The only specimen seen from Taranaki is an unlocalised collection made by Miss J. Heywood in Feb. 1915 (BM). A possible Hawke's Bay specimen was collected by Sainsbury at Waimarino (BM). No material from Tasmania or mainland Australia has been seen.

 Bibliography
Brotherus, V.F. 1901–1909: Musci (Laubmoose) II Specieller Teil. In: Engler, A.; Prantl, K. (ed.) Die natürlichen Pflanzenfamilien. Teil 1. Abt. 3. Engelmann, Leipzig. 277–1246.
Fife, A.J. 2015: Splachnaceae. In: Heenan, P.B.; Breitwieser, I.; Wilton, A.D. (ed.) Flora of New Zealand — Mosses. Fascicle 18. Manaaki Whenua Press, Lincoln.

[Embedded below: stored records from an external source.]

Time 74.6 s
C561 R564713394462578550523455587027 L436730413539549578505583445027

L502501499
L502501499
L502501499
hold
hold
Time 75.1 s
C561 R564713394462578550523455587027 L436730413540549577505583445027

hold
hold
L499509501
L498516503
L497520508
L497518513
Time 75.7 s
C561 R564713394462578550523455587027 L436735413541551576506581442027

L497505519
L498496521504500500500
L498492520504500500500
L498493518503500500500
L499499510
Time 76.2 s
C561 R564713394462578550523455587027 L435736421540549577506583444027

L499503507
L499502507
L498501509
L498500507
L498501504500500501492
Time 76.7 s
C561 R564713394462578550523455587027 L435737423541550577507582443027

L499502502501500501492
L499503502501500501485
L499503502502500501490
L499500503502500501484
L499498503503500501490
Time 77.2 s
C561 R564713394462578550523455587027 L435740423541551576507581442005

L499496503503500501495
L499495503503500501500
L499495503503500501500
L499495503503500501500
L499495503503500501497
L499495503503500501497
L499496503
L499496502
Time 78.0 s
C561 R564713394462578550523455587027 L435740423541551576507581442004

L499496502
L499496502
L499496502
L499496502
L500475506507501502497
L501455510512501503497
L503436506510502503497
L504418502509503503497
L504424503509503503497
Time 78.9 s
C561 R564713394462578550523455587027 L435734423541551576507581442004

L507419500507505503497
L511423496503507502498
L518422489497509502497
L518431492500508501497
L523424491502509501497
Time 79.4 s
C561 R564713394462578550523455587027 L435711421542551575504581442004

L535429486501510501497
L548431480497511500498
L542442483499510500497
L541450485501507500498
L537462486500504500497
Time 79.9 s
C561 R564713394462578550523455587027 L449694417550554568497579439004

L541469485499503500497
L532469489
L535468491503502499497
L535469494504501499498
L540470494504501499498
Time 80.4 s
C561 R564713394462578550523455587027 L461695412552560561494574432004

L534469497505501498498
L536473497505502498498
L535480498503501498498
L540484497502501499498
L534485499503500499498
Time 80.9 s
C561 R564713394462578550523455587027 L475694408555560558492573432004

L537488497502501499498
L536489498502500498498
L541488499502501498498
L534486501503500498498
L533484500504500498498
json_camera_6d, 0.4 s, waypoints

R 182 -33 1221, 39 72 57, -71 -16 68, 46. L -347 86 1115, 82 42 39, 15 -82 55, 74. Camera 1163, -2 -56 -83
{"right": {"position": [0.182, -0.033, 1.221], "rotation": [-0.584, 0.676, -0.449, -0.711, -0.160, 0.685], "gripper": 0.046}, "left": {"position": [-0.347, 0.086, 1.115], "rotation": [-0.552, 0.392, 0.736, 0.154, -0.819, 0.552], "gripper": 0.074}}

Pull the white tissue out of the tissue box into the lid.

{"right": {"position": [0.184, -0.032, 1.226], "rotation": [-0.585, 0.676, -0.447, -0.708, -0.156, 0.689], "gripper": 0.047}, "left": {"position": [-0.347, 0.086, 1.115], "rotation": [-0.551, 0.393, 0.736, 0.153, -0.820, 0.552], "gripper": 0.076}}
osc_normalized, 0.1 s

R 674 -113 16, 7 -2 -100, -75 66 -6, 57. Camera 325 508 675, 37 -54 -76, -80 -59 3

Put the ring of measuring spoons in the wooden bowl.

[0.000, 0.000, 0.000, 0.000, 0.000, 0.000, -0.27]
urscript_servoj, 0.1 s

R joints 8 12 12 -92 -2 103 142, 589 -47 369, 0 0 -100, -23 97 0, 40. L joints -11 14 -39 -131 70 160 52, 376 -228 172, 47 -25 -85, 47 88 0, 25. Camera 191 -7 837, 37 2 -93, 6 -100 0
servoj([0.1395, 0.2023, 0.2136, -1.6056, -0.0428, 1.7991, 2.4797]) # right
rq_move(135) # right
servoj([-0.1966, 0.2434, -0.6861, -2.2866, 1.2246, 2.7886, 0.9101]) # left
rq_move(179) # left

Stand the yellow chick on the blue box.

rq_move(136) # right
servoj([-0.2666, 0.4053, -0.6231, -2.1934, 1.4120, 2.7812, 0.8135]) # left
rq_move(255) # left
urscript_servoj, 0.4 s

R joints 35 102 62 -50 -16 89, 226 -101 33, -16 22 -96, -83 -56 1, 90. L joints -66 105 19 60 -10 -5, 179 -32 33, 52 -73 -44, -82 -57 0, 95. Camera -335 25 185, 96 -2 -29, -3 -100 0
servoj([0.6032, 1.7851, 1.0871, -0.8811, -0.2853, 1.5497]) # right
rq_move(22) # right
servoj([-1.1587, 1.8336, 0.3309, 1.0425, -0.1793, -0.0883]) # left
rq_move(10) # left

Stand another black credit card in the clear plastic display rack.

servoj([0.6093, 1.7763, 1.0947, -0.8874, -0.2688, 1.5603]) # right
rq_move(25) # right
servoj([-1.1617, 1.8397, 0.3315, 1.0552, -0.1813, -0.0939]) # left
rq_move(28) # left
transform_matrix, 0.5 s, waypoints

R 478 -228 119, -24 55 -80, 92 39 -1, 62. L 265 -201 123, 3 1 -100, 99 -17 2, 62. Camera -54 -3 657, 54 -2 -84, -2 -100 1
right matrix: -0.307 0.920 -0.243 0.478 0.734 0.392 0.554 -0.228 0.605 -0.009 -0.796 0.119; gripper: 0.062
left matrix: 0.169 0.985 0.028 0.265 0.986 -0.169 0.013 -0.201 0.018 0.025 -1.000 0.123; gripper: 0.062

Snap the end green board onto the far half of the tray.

Goffinet, B. 2006: Splachnaceae. In: McCarthy, P.M. (ed.) Flora of Australia. Vol. 51 Mosses 1. ABRS, Canberra. 173–181.
Hooker, J.D.; Wilson, W. 1844: Musci Antarctici; being characters with brief descriptions of the new species of mosses discovered during the voyage of H.M. Discovery ships, Erebus and Terror, in the southern circumpolar regions, together with those of Tasmania and New Zealand. London Journal of Botany 3: 533–556. [Oct. 1844]
Müller, C. 1850–1851: Synopsis Muscorum Frondosorum omnium hucusque cognitorum. Vol. 2. Foerstner, Berlin.
Müller, C. 1900 ("1901"): Genera Muscorum Frondosorum. Kummer, Leipzig.
Wilson, W. 1854 ("1855"): Musci. In: Hooker, J.D. The Botany of the Antarctic Voyage of H.M. Discovery Ships Erebus and Terror, in the years 1839–1843, under the command of Captain Sir James Clark Ross. II. Flora Novae-Zelandiae. Part II. Flowerless plants. Lovell Reeve, London. 57–125.
Wilson, W.; Hooker, J.D. 1845 ("1847"): Musci. In: Hooker, J.D. The Botany of the Antarctic Voyage of H.M. Discovery Ships Erebus and Terror in the Years 1839–1843, under the command of Captain Sir James Clark Ross. I. Flora Antarctica. Part I. Botany of Lord Auckland’s Group and Campbell’s Island. Reeve, Brothers, London. 117–143.